6 min read
Designing a Real-Time Ad Click Aggregator

Using Flink, Kafka/Kinesis, and Understanding Lambda vs Kappa Architecture

Building the ads vertical at Bolt Food — where sponsored listings need real-time performance tracking — made this problem very concrete for me. When designing large-scale advertising systems, one of the most common problems is:

How do we aggregate billions of ad clicks in real time, accurately, and reliably?

This post walks through:

  • The system design of a real-time ad click aggregator
  • Why Kafka/Kinesis + Flink is a strong choice
  • What watermarks are (in simple terms)
  • Lambda vs Kappa architecture
  • How to discuss this confidently in system design interviews

1. The Problem

We need to:

  • Ingest millions of ad click events per second
  • Aggregate clicks per ad (per minute, hour, day)
  • Handle late and out-of-order events
  • Ensure billing accuracy (no double counting)
  • Provide real-time dashboards
  • Store historical analytics data

Each click event looks like:

{
  "ad_id": "123",
  "user_id": "abc",
  "timestamp": "2026-03-07T12:00:45Z"
}

2. High-Level Architecture

flowchart LR
    Users([Users]) --> CC[Click Collector API]
    CC --> Kafka[[Kafka / Kinesis]]
    Kafka --> Flink[Apache Flink]
    Flink --> Redis[(Redis / DynamoDB)]
    Flink --> S3[(S3 Parquet)]
    Redis --> Dashboard[Dashboard / API]

Components

1. Click Collector

  • Validates incoming click events
  • Assigns unique click IDs
  • Pushes events to Kafka/Kinesis

2. Kafka / Kinesis (Event Stream)

  • Durable, scalable message queue
  • Partitions by ad_id
  • Enables replay of historical events
  • Consumes click events
  • Uses event-time windows
  • Maintains state per ad_id
  • Emits aggregated counts

4. Storage

  • Redis / DynamoDB — real-time dashboard
  • S3 (Parquet) — long-term analytics

Horizontal Scalability

  • Kafka partitions scale ingestion.
  • Flink parallel operators scale processing.
  • Partition by ad_id ensures even distribution.

Exactly-Once Processing

For billing, accuracy matters.

Flink:

  • Maintains state (via RocksDB)
  • Uses checkpointing
  • Recovers without double counting

Handles Late Events

Mobile clicks arrive late.

Flink uses:

  • Event-time processing
  • Watermarks
  • Allowed lateness

Which brings us to an important concept.


4. What Are Watermarks? (Explained Simply)

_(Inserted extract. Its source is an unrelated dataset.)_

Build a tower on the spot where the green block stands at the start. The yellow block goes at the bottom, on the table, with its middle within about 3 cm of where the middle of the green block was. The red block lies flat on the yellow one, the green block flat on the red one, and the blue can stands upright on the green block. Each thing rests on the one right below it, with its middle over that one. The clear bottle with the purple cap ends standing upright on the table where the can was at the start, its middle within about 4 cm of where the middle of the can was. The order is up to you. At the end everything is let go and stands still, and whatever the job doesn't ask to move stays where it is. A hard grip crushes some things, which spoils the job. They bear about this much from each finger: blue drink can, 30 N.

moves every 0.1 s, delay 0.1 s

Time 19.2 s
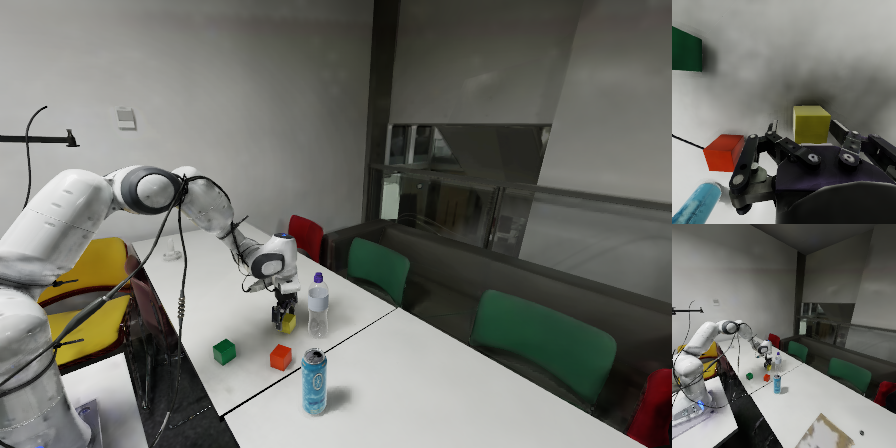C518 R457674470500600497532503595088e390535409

Imagine you’re counting clicks for 12:00–12:01.

Some clicks arrive late.

You don’t want to:

  • Close too early (miss clicks)
  • Wait forever

A watermark is Flink saying:

“I believe I’ve seen all events up to time X.”

Once the watermark passes 12:01:

  • Flink closes that window
  • Emits the final count

Late events beyond allowed lateness:

  • Are dropped
  • Or handled separately

This balances accuracy and latency.


5. Deduplication Strategy

Click systems must prevent fraud and duplicates.

Approaches

  • Assign unique click_id
  • Use Flink keyed state to track seen IDs
  • Use TTL to expire old IDs
  • Use idempotent writes in the sink

In interviews, say:

“We ensure idempotency at both the stream processing layer and the storage layer.”

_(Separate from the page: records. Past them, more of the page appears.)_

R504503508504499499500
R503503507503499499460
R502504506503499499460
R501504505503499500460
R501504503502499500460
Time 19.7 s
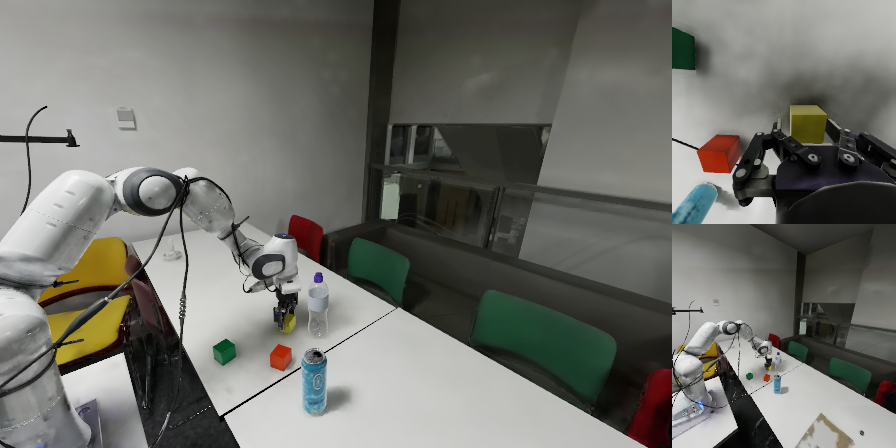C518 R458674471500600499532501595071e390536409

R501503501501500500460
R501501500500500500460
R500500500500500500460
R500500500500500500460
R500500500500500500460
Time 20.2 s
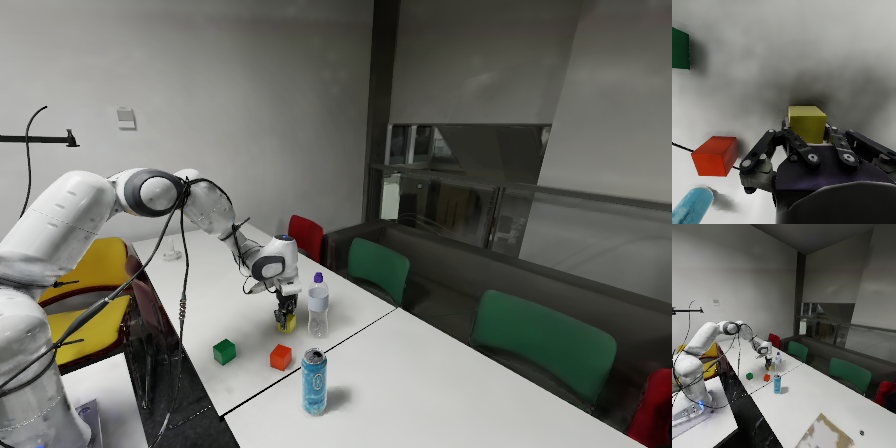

6. Lambda vs Kappa Architecture

Now let’s zoom out architecturally.

Lambda Architecture

Two pipelines:

  • Batch Layer (Hadoop/Spark)
  • Speed Layer (Flink/Storm)
  • Serving Layer (merges both)
flowchart TD
    Source([Event Source]) --> Speed[Speed Layer - Flink]
    Source --> Batch[Batch Layer - Spark]
    Speed --> Serving[Serving Layer]
    Batch --> Serving
    Serving --> Query([Queries])

Flow:

  • Real-time updates from Speed Layer
  • Nightly batch recomputation fixes inaccuracies
ProsCons
High accuracyTwo codebases
Good for massive historical datasetsOperational complexity

Kappa Architecture

Single stream pipeline. Everything flows through streaming.

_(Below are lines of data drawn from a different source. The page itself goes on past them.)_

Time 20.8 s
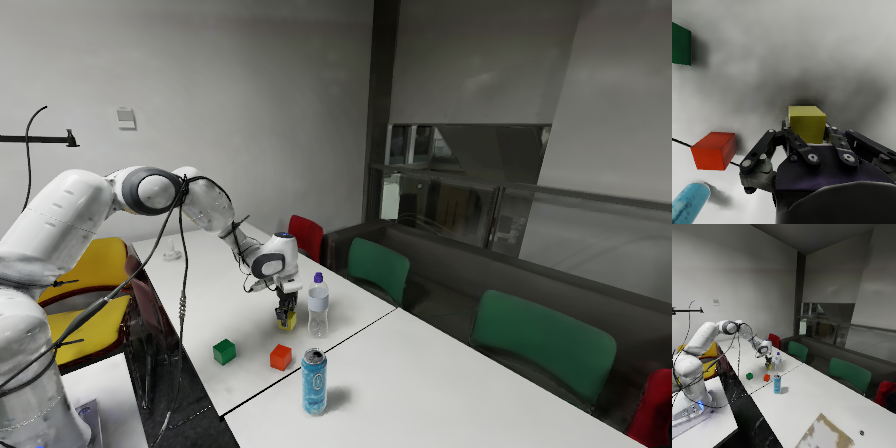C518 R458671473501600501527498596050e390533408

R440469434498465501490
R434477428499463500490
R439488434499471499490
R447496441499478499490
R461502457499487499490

Need to recompute? Replay from Kafka.

flowchart LR
    Source([Event Source]) --> Kafka[[Kafka]]
    Kafka --> Flink[Flink]
    Flink --> Store[(Storage)]
    Store --> Query([Queries])
    Kafka -. replay .-> Flink
ProsCons
Much simplerHeavy reprocessing can be expensive
One processing path
Easier maintenance

7. Which One Would I Choose?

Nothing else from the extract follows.